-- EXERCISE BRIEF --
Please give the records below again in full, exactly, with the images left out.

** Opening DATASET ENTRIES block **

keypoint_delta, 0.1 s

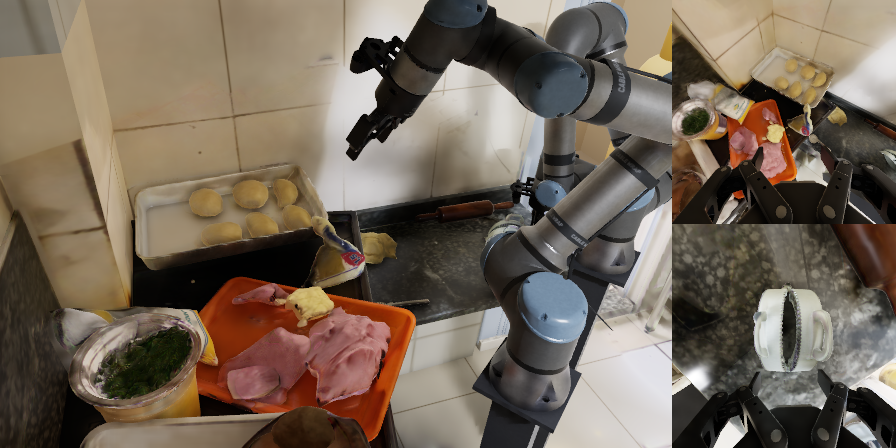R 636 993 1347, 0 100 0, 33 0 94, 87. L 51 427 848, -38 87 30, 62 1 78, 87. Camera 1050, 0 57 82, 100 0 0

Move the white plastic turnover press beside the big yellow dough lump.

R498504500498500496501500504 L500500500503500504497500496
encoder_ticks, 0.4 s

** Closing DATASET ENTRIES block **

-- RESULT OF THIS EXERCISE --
keypoint_delta, 0.1 s

R 636 993 1347, 0 100 0, 33 0 94, 87. L 51 427 848, -38 87 30, 62 1 78, 87. Camera 1050, 0 57 82, 100 0 0

Move the white plastic turnover press beside the big yellow dough lump.

R498504500498500496501500504 L500500500503500504497500496
encoder_ticks, 0.4 s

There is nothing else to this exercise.